Good UK trade policy should start at home



The trade agreement concluded in principle between Great Britain and Australia will establish the basis for the independent trade policy of the United Kingdom. It will be the first deal – excluding the post-Brexit deal with the EU – that does not replace a treaty the UK has benefited from as a member of the bloc. The arrangements will therefore establish a framework for further trade negotiations, showing what the UK is prepared to give to achieve its goals. Equally important, however, is the unfortunate precedent it sets in the management of the country’s trade policy.

The 2016 referendum on the UK’s accession to the EU demonstrated not only resentment over the economic effects of globalization, but also its struggles against political legitimacy. The British, said David Cameron when he announced in 2013 that he would call for an in-out referendum, had “seen treaty after treaty change the balance between member states and the EU.” And note that they never had a say.
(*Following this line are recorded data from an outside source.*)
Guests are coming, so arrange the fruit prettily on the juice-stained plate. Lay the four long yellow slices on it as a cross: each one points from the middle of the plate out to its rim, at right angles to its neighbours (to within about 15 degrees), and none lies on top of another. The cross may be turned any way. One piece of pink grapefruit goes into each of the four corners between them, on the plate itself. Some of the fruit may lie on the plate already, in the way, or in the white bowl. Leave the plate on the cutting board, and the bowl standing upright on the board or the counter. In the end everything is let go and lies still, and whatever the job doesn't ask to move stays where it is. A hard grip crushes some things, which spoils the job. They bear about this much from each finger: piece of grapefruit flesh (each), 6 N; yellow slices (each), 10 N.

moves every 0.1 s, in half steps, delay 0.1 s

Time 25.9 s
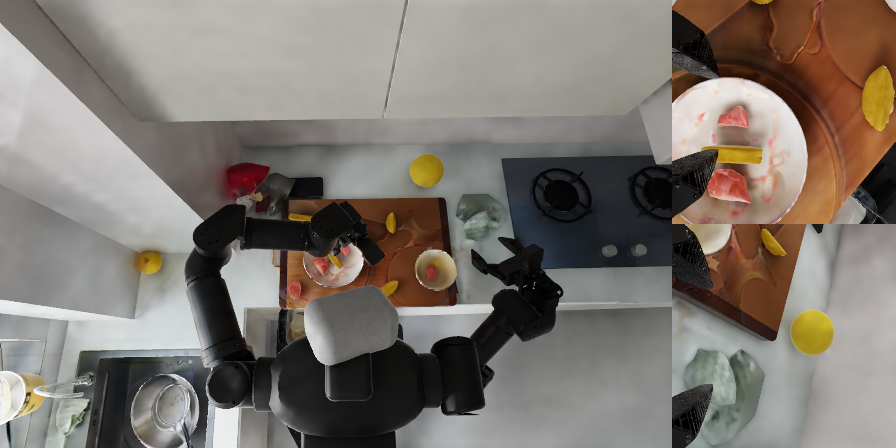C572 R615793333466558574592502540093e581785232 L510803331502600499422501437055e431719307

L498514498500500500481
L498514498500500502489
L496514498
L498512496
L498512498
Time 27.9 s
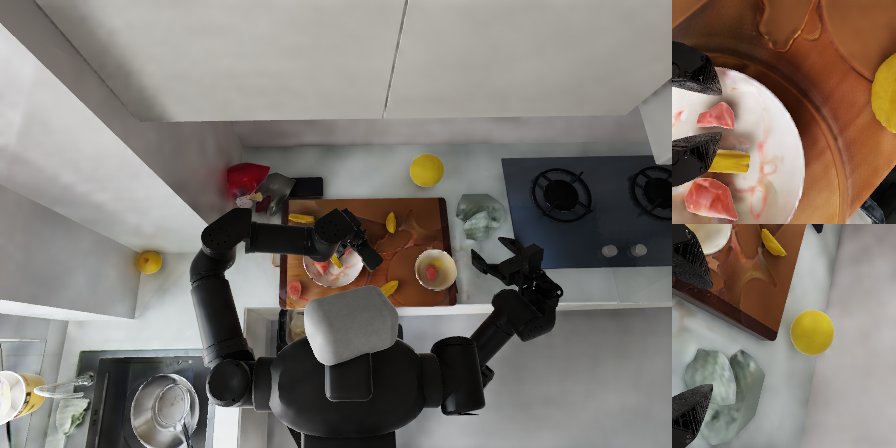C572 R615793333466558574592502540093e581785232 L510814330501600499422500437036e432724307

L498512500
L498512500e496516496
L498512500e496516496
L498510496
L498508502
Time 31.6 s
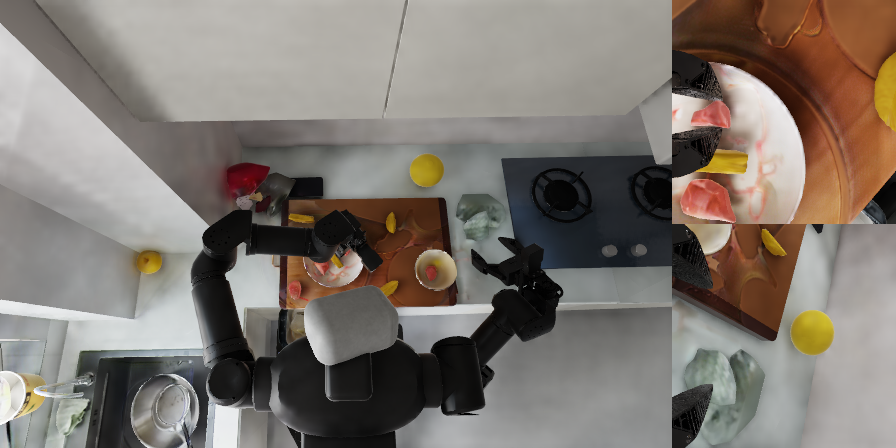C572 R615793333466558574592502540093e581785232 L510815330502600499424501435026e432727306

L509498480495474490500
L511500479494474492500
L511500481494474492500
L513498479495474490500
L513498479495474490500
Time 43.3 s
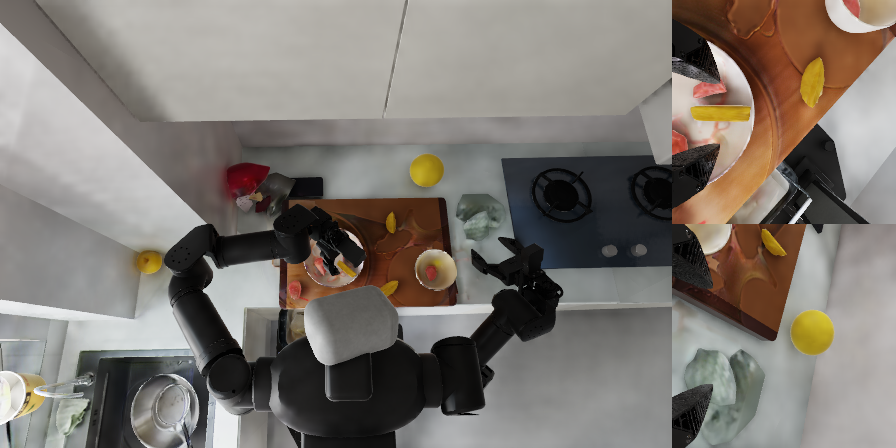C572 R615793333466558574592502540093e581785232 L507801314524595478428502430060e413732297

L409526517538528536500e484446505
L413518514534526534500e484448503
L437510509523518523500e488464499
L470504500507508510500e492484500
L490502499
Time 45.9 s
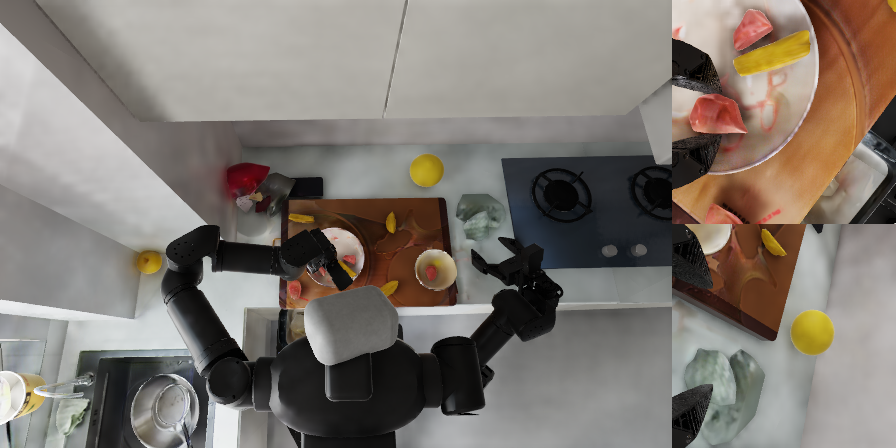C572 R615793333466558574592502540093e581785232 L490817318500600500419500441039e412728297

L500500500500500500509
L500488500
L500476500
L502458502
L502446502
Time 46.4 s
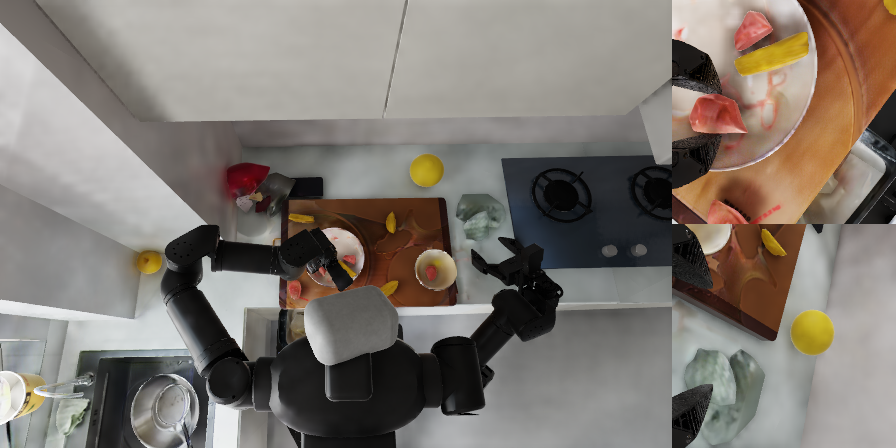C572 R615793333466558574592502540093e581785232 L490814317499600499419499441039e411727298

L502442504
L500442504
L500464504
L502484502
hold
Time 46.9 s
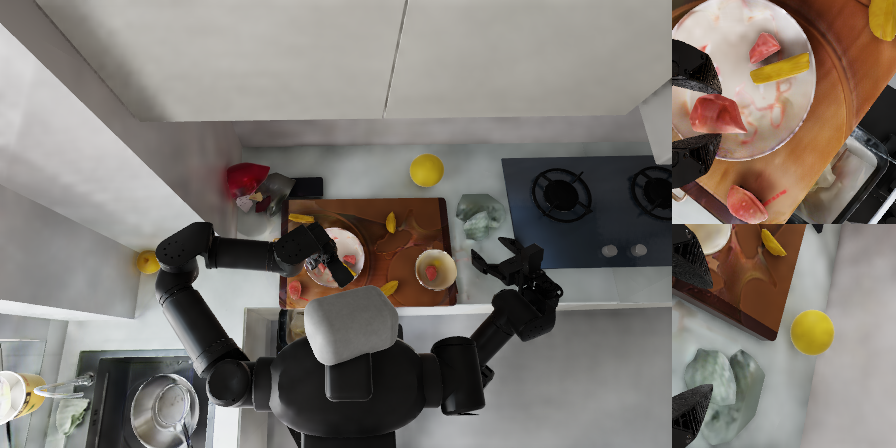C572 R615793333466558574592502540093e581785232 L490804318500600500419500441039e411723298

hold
Yet this latest chapter in British trade policy is being written again behind closed doors.

There has been little parliamentary scrutiny of the Australia trade deal or attention given to interested parties. The most controversial aspect is its impact on farmers who fear facing competition over prices and standards from Australian producers on an industrial scale while being asked to absorb the costs of the green transition. Many Conservative backbenchers, as well as those from opposition parties, agree. Even cabinet members would be divided, with the Department of International Trade on one side and the Department of Environment, Food and Rural Affairs on the other.

It is the norm in the UK, and indeed in many other countries, for the executive to have a free hand in international negotiations. The making of treaties in Britain is a “prerogative power”, or a power exercised by the government on behalf of the Queen; no parliamentary approval is required. Treaties must be ratified but cannot be changed. Even if parliament rejects a treaty, it only starts the clock again; the government can submit it several times to parliamentary assent.
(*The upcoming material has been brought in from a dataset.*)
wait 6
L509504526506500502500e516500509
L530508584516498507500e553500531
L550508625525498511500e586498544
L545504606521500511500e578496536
Prime Minister Boris Johnson has agreed on the main lines of the deal with his Scottish salmon and Welsh lamb counterpart, but decentralized administrations have no say. Not being responsible for its content, the Scottish National Party will have an interest in raising fear over the impact of the deal on Scottish farmers. The Northern Irish protocol, agreed with the EU as part of the Withdrawal Agreement, will mean trade deals will not fully apply to the province.

There is a balance to be found. Negotiations require a country to present a united front and speak with one voice. Yet parliamentary buy-in as well as improved transparency and broader political support are essential for the deals to come to fruition. The Swiss government has struck a deal with the EU to improve relations with the bloc, but domestic critics have separated it. In the UK’s Brexit negotiations, the lack of national consensus on what the future relationship should look like has been the biggest obstacle to reaching a deal.

Suppressing disagreements will not make them go away. A suggested 15-year transition period during which the arrangements gradually come into force may limit political difficulties but will even reduce the limited benefits of the deal – estimated to add 0.01 to 0.02 percent to UK national income . The Australian deal is a prize for a government that valued independent trade policy so much that it was prepared to put a border in the Irish Sea. It is also a reminder that the most important negotiations are those that take place at home.